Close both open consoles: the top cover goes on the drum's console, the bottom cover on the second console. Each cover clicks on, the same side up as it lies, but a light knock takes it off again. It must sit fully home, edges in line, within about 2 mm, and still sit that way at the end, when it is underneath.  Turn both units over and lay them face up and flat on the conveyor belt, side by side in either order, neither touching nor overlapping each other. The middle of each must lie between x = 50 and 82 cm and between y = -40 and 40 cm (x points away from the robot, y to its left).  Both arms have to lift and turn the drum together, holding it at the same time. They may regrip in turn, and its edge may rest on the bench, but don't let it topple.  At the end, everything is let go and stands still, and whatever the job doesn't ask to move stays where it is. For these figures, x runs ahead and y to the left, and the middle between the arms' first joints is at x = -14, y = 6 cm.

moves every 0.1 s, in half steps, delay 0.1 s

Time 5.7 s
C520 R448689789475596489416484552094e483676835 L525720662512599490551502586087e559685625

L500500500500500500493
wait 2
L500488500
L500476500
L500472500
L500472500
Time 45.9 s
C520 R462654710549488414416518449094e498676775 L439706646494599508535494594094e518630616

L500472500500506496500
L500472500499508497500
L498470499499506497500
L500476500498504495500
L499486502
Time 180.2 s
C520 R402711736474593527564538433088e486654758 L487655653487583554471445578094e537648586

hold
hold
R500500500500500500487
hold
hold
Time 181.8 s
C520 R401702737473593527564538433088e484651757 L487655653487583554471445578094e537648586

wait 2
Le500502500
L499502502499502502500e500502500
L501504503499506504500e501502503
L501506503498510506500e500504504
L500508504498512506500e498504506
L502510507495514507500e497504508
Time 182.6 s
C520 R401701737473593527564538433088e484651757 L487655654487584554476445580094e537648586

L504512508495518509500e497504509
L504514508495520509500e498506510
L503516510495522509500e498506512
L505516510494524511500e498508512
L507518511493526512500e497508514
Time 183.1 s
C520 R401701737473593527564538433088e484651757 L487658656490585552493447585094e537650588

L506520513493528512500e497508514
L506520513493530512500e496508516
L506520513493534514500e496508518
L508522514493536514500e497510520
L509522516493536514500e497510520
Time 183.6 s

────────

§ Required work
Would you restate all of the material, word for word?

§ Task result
Close both open consoles: the top cover goes on the drum's console, the bottom cover on the second console. Each cover clicks on, the same side up as it lies, but a light knock takes it off again. It must sit fully home, edges in line, within about 2 mm, and still sit that way at the end, when it is underneath.  Turn both units over and lay them face up and flat on the conveyor belt, side by side in either order, neither touching nor overlapping each other. The middle of each must lie between x = 50 and 82 cm and between y = -40 and 40 cm (x points away from the robot, y to its left).  Both arms have to lift and turn the drum together, holding it at the same time. They may regrip in turn, and its edge may rest on the bench, but don't let it topple.  At the end, everything is let go and stands still, and whatever the job doesn't ask to move stays where it is. For these figures, x runs ahead and y to the left, and the middle between the arms' first joints is at x = -14, y = 6 cm.

moves every 0.1 s, in half steps, delay 0.1 s

Time 5.7 s
C520 R448689789475596489416484552094e483676835 L525720662512599490551502586087e559685625

L500500500500500500493
wait 2
L500488500
L500476500
L500472500
L500472500
Time 45.9 s
C520 R462654710549488414416518449094e498676775 L439706646494599508535494594094e518630616

L500472500500506496500
L500472500499508497500
L498470499499506497500
L500476500498504495500
L499486502
Time 180.2 s
C520 R402711736474593527564538433088e486654758 L487655653487583554471445578094e537648586

hold
hold
R500500500500500500487
hold
hold
Time 181.8 s
C520 R401702737473593527564538433088e484651757 L487655653487583554471445578094e537648586

wait 2
Le500502500
L499502502499502502500e500502500
L501504503499506504500e501502503
L501506503498510506500e500504504
L500508504498512506500e498504506
L502510507495514507500e497504508
Time 182.6 s
C520 R401701737473593527564538433088e484651757 L487655654487584554476445580094e537648586

L504512508495518509500e497504509
L504514508495520509500e498506510
L503516510495522509500e498506512
L505516510494524511500e498508512
L507518511493526512500e497508514
Time 183.1 s
C520 R401701737473593527564538433088e484651757 L487658656490585552493447585094e537650588

L506520513493528512500e497508514
L506520513493530512500e496508516
L506520513493534514500e496508518
L508522514493536514500e497510520
L509522516493536514500e497510520
Time 183.6 s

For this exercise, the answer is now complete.